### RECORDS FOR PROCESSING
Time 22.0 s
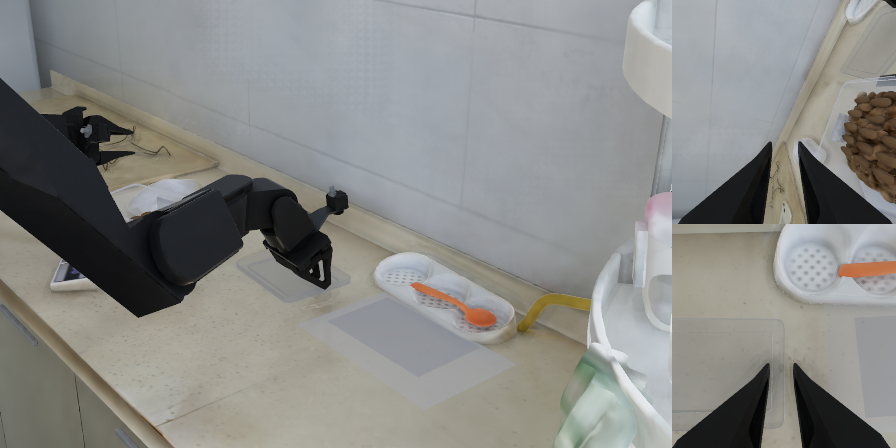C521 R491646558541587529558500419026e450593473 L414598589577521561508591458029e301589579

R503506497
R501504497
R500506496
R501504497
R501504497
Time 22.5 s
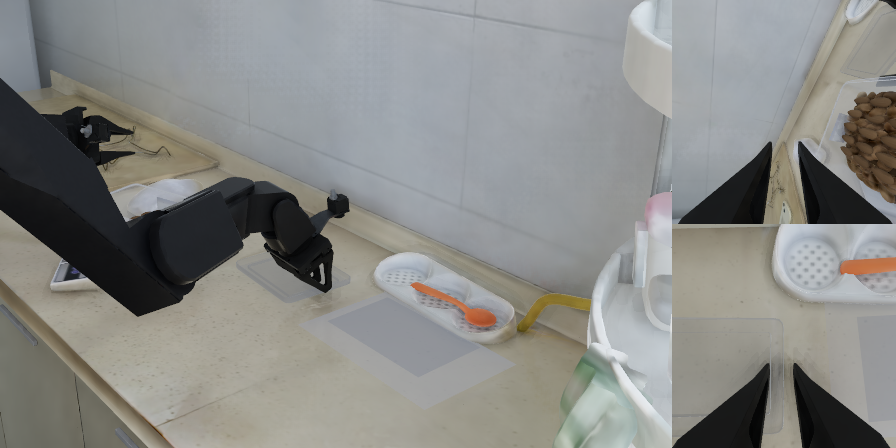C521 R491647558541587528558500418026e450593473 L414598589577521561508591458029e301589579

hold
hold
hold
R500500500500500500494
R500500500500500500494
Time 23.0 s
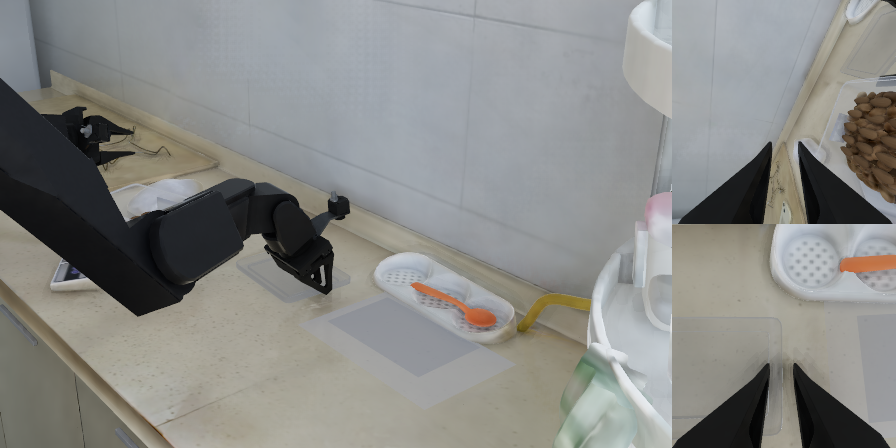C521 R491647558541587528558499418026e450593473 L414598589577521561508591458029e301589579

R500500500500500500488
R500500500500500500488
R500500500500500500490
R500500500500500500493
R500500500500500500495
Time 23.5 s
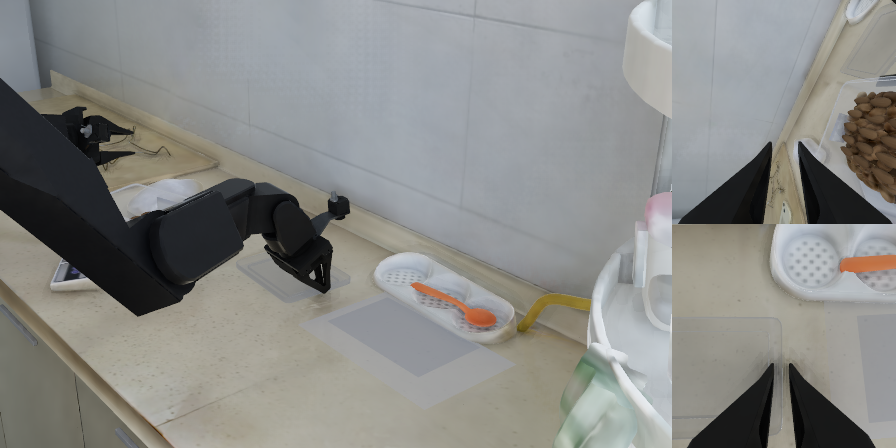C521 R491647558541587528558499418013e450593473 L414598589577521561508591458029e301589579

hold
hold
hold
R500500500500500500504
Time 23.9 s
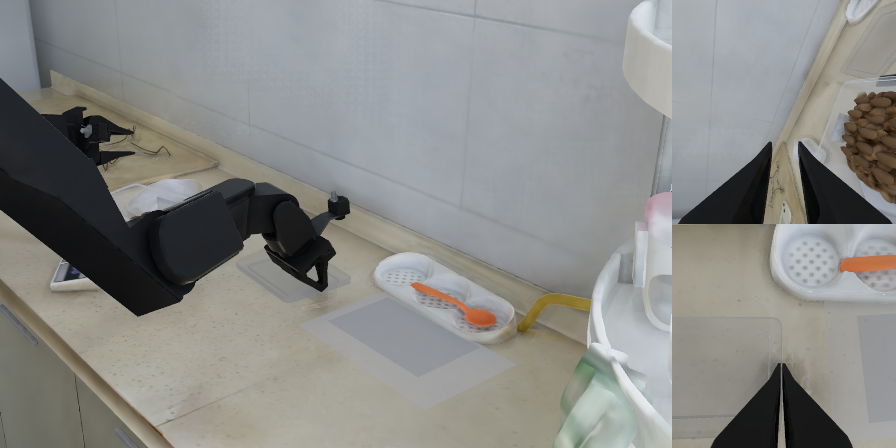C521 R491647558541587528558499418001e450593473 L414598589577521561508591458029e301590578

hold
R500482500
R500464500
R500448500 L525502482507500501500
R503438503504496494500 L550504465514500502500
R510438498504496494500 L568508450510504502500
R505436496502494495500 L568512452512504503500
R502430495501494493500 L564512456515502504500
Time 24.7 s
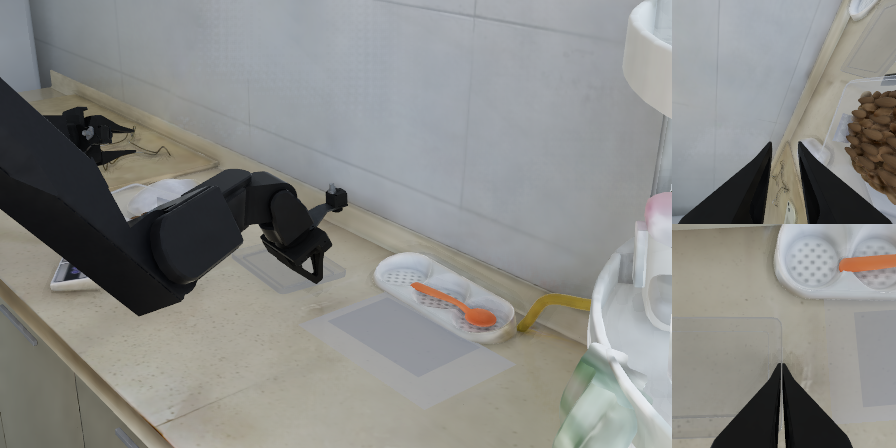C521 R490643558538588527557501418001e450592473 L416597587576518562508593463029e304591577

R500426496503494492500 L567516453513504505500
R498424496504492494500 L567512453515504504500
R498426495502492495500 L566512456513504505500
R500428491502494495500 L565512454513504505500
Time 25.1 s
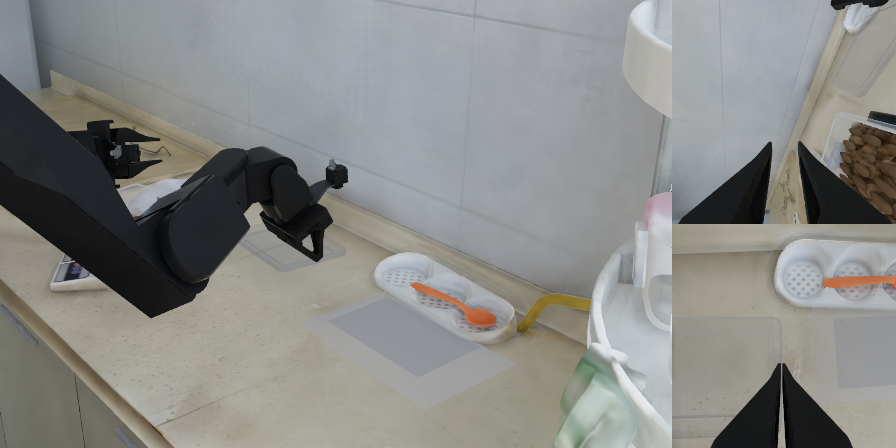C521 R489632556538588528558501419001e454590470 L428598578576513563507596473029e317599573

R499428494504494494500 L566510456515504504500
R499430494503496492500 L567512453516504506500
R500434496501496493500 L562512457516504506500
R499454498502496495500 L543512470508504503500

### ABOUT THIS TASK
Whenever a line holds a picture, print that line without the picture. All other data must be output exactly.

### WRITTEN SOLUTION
Time 22.0 s
C521 R491646558541587529558500419026e450593473 L414598589577521561508591458029e301589579

R503506497
R501504497
R500506496
R501504497
R501504497
Time 22.5 s
C521 R491647558541587528558500418026e450593473 L414598589577521561508591458029e301589579

hold
hold
hold
R500500500500500500494
R500500500500500500494
Time 23.0 s
C521 R491647558541587528558499418026e450593473 L414598589577521561508591458029e301589579

R500500500500500500488
R500500500500500500488
R500500500500500500490
R500500500500500500493
R500500500500500500495
Time 23.5 s
C521 R491647558541587528558499418013e450593473 L414598589577521561508591458029e301589579

hold
hold
hold
R500500500500500500504
Time 23.9 s
C521 R491647558541587528558499418001e450593473 L414598589577521561508591458029e301590578

hold
R500482500
R500464500
R500448500 L525502482507500501500
R503438503504496494500 L550504465514500502500
R510438498504496494500 L568508450510504502500
R505436496502494495500 L568512452512504503500
R502430495501494493500 L564512456515502504500
Time 24.7 s
C521 R490643558538588527557501418001e450592473 L416597587576518562508593463029e304591577

R500426496503494492500 L567516453513504505500
R498424496504492494500 L567512453515504504500
R498426495502492495500 L566512456513504505500
R500428491502494495500 L565512454513504505500
Time 25.1 s
C521 R489632556538588528558501419001e454590470 L428598578576513563507596473029e317599573

R499428494504494494500 L566510456515504504500
R499430494503496492500 L567512453516504506500
R500434496501496493500 L562512457516504506500
R499454498502496495500 L543512470508504503500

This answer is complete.